To illustrate the confusions obtained in our results and to show the influence of the parameter β on confusions, we schematised them by the Fig. 5-7.

This approach allows us to say that the parameter β can solve the problem of confusion between the various classes and that it can be regarded as parameter of improvement of classification since the images obtained correspond to the field reality.

Second step: It consists to fix β and vary the samples in order to make a classification. For that, we based ourselves on the values of the parameter β of the preceding experiments having given an image close to the reality, in other words, in which the areas are distinct.
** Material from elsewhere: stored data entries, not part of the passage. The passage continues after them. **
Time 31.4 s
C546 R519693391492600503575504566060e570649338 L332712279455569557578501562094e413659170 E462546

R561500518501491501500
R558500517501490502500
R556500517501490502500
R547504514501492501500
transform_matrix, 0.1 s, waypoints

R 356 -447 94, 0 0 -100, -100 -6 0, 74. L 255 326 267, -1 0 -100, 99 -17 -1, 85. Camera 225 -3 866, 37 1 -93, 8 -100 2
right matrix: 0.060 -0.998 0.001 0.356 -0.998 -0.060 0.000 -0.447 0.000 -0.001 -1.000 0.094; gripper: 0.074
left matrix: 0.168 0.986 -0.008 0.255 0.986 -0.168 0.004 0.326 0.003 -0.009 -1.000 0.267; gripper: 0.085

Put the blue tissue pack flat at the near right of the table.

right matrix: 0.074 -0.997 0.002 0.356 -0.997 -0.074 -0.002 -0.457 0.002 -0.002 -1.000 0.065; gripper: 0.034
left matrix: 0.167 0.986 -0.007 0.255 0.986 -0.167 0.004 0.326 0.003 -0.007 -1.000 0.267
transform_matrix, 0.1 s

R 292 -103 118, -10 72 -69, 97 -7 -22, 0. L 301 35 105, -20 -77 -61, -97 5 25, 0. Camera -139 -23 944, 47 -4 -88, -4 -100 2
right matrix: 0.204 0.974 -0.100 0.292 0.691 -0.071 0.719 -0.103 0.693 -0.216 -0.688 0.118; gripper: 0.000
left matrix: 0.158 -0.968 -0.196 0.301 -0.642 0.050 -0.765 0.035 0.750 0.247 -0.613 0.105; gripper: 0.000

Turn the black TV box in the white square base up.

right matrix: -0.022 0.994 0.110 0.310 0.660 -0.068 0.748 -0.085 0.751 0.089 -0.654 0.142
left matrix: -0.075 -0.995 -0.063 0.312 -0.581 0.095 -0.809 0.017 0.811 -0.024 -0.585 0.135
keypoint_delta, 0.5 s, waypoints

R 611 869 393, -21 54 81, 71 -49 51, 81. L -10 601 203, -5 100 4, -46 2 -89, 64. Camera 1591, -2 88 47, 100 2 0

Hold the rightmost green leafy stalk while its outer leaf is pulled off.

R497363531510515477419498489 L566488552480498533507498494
A better illustration of this step, is shown in Fig. 8 and 9 which present the results of the classification, as well as the rate of classification Tc for two choices of samples.

Fig. 4: Curve of variation expressed as a percentage of each topic according to parameter β

Fig. 5: Results of classification according to parameter for area fallow land

Fig. 6: Results of classification according to parameter β for area scrub

Fig. 7: Results of classification according to parameter β for area surf

Fig. 8: Result of classification for the first sample Tc = 90.26%

Fig. 9: Result of classification for the second sample Tc = 95.45%

DISCUSSION

To validate the results obtained in this article, we have compared them with those obtained in (Achab et al., 2007). The researchers of this study used the MRF model single-grid to classify the same regions shown in Fig. 1. The results show that the classification rate in the case of MRF-multi-scale Tc = 95.45 is significantly higher than the MRF model single-grid Tc = 58.68 where they are a lot of confusions between classes. There is even a total lack of the burnt class, while in the MRF-multi-scale all classes are present and the result of the classification matches the reality.

We compared our results with those obtained using K-means (Iarkani and Amel, 2008). The parameter to be determined in the K-means is the value of k that represents the number of classes (in our case k is equal to 12). The best recognition rate obtained in their work is Tc = 83.01%, but with a persisting confusions between classes sebkhat and urban, sand and land.

Our approach has improved the classification rates and the results obtained correspond to the reality.

CONCLUSIONS

For the selected method Models Multi-scales and for the steps considered, we noticed that the results obtained depend highly on the choice of training samples.

In our first step, which consists in fixing the sample and varying the parameter, we noted that confusion persists on the Sebkhat level, scrub and fallow land. That is highlighted by Fig. 5.

For stage this degradation, one can add other data such as the slope, altitude, etc As regards the second step, which consists to fix Beta and vary the sample, the results obtained show a clear improvement of classification compared to the first step. That is well to illustrate by Fig. 6 and 7.

The results obtained starting from the experiments showed, that by making a good choice of the sample and β parameter we can minimize confusions and improve classification of the satellite images by the random fields of Markov, approaches Multi-scales.

The development of fast and robust algorithms for processing and analysis of this type of data is therefore of great importance. It has been demonstrated recently that a Markov-random-field (MRF) model, based on the statistical properties of imaging, provides an ideal framework processing remote sensing data The proposed approach improves classification accuracy when applied to the segmentation of multispectral remotely sensed images with ground truth data.